En su momento empecé una terapia, no me avergüenzo, el objetivo era hablar con alguien que este fuera de mi vida, que mientras yo hablo el no estará juzgando mis pensamientos, teniéndome bajo lupa, alguien que no forma parte de mi entorno ni implicado, que opina sin escrúpulos, me gusto, empecé a oírme hablando en voz alta, el hecho de pronunciarlo era afrontar su existencia, entonces la solución se debía imponer, no calcule las veces que mi terapeuta estuvo hablando y yo tenia la mente en otra cosa. Tenia muy claro desde el principio cuales eran los puntos “no resueltos” en mi vida, y quise hablar de ello, con mi terapeuta y en un blog que abrí por un tiempo, en vez de gritar me ponía a escribir.
La decisión de la terapia no vino así, no quise ver que mi relación amorosa se fue al carajo y en vez de afrontar la situación me escondí intentando solucionar otros rollos, y cambie muchas cosas, empezando por mi misma, lo que es mi vida, que aburrido seria sentarse y estancarse. Decidí dejar la medicación, solo el hecho de saber que necesito unas pastillas para animarme me deprime aun más, las sustituí por el día a día, cenas con amigos, planes de fin de semana, canciones marchosas y no veáis las ganas de bailar que tengo desde las 7h de la mañana.
Solemos tener referencias, esto ayuda pero también el quererse, poner limites a quienes se creen irreprochables o a aquellos que se toman libertades que no les otorgas, creer en si mismo, mimarse y no privarse. Cuando una piensa que puede es que puede, no hay que dejarse llevar por el pesimismo de los demás, y si al final no resulta nadie te quita haberlo intentado. Hace unas semanas leí una frase y me gusto “Do not leave it up to others to tell us what we are and what we can never be”
Compartimos un mundo donde cada uno esta solo, no quiero en mi soledad refugiarme en la vida de los demás, quiero la mía, y la estoy teniendo, para algunos es una chorrada pero cuando me compre el portátil o cuando me trajeron la habitación nueva vi mi nuevo piso como mi hogar, poco a poco se esta pareciendo a lo que quiero que sea. Voy construyendo mi feudo, no obligo a nadie a integrarlo pero tampoco que me impongan sus leyes, cada uno es como es, y si quiere cambiar o no es cosa suya.

2 comentarios:
No es fácil caer en la cuenta de que el cambio está en nuestras manos, pero la gente cambia incluso no queriéndolo, lo bueno de cambiar queriéndolo es que la meta del cambio la fija una misma y generalmente eso sucede cuando realmente se quiere y se reconoce que la responsabilidad del éxito está en creer en ello.

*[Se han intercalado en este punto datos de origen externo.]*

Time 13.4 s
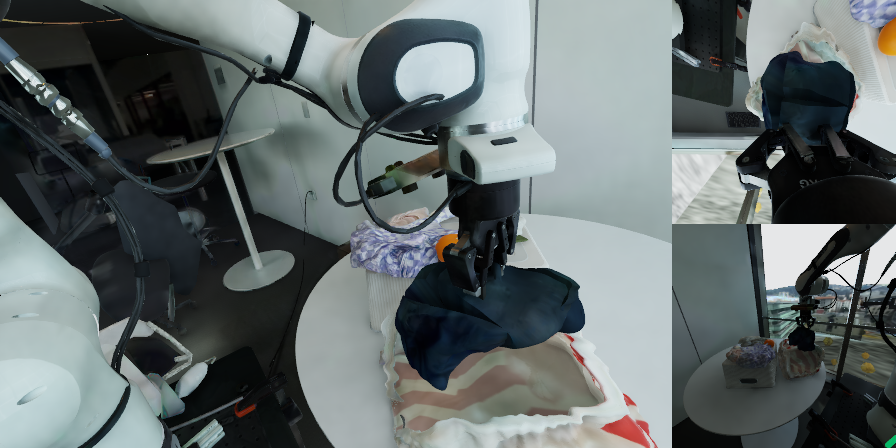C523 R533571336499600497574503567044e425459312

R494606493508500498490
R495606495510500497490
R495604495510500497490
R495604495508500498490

Después siempre hay un imponderable factor suerte, destino o lo que sea que puede variar sensiblemente la ruta, pero incluso así, el intento siempre enseña algo.
Creo que me he liado ¡Estas no son horas para pensar! Ja, ja... disculpa mi mal explicar. Saludos y buenas noches.
Magia, a veces cambiamos no por eleccion sino porque no te queda otra salida y tienes que hacer algo al respecto. Mientras cambian las cosas aprendemos y nos sentimos mas seguros aunque el acojone del principio no te lo quita nadie.